Returning field names in highlight

I have a query that runs against a field called content. Content contains many subfields, for example message, name, description, story, caption. When it ES finds matches, the highlight result looks like this:

highlight: {content: ["[bold]Test[/bold] [bold]Test[/bold]"]}

That result found two matches, one in message and one in name. However, it's difficult to connect that to the result returned.

Is there a way to get the highlighter to return a result that ideally would return the result with the field names, like:
highlight: {message: ["[bold]Test[/bold]"], name:["[bold]Test[/bold]"]}

And if not that, at least split each match and return a list, like below?
content: ["[bold]Test[/bold]", "[bold]Test[/bold]"]

I don't understand.

For example:

DELETE test 
PUT test/_doc/1
{
  "content": {
    "foo": "bar",
    "message": "bar baz"
  }
}
GET test/_search
{
  "query": {
    "multi_match": {
      "query": "bar",
      "fields": ["content.foo","content.message"]
    }
  },
  "highlight": {
    "fields": {
      "content.foo": {},
      "content.message": {}
    }
  }
}

is giving:

{
  "took" : 123,
  "timed_out" : false,
  "_shards" : {
    "total" : 5,
    "successful" : 5,
    "skipped" : 0,
    "failed" : 0
  },
  "hits" : {
    "total" : 1,
    "max_score" : 0.2876821,
    "hits" : [
      {
        "_index" : "test",
        "_type" : "_doc",
        "_id" : "1",
        "_score" : 0.2876821,
        "_source" : {
          "content" : {
            "foo" : "bar",
            "message" : "bar baz"
          }
        },
        "highlight" : {
          "content.foo" : [
            "<em>bar</em>"
          ],
          "content.message" : [
            "<em>bar</em> baz"
          ]
        }
      }
    ]
  }
}

So you know exactly from which field you are getting the response, no?

What I'm hoping is to not have to list all the possibilities (content.foo, content.message, etc).

What I'd like to be able to do is run it as follows:

{
  "query": {
    "multi_match": {
      "query": "bar",
      "fields": ["content"]
    }
  },
  "highlight": {
    "fields": {
      "content": {}
    }
  }
}

However, I'm trying to do so, and actually finding the above doesn't return a hit. So, now I'm wondering about how the data I'm working with is set up (I wasn't involved in the original setup that I'm working with), such that we're able to get hits across all the fields.

The results look like separate fields, but that's being pulled from _source. I think maybe it's a case of it all being grouped into a single textfield for indexing/search, which would prevent the return that I want.

Going to dig deeper.

Thanks. This was helpful. I'm still very new to ES and trying to wrap my brain around how it works and how it's used at this company.
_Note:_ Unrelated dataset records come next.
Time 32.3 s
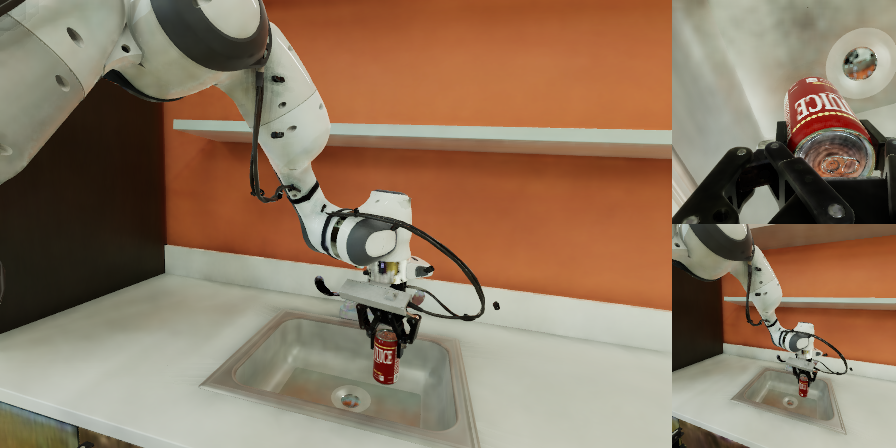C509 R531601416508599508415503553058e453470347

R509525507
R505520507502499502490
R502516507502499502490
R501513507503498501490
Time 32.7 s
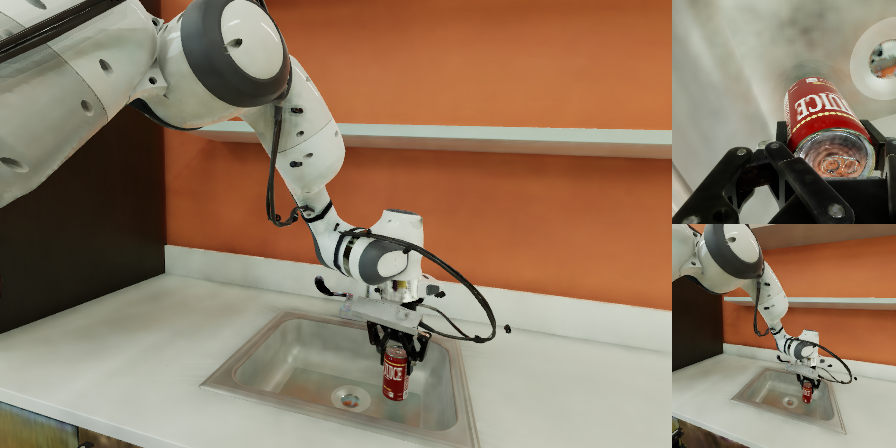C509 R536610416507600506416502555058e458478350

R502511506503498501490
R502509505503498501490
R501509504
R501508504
But do we agree that your query does not work?

{
  "query": {
    "multi_match": {
      "query": "bar",
      "fields": ["content"]
    }
  }
}

Because content is not a field.
You can use copy_to feature if you wish to flatten all the content you want within one single field at index time.

Yes, agreed it doesn't work as written. What I need to do is add the .*. The following works almost as I want it too.

curl -X GET "localhost:9200/test/_search" -H 'Content-Type: application/json' -d'
{
  "query": {
    "multi_match": {
      "query": "bar",
      "fields": ["content.*"]
    }
  },
  "highlight": {
    "fields": {
      "content.*": {}
    }
  }
}'

Except, of course, that it includes all subfields. So would need to limit it.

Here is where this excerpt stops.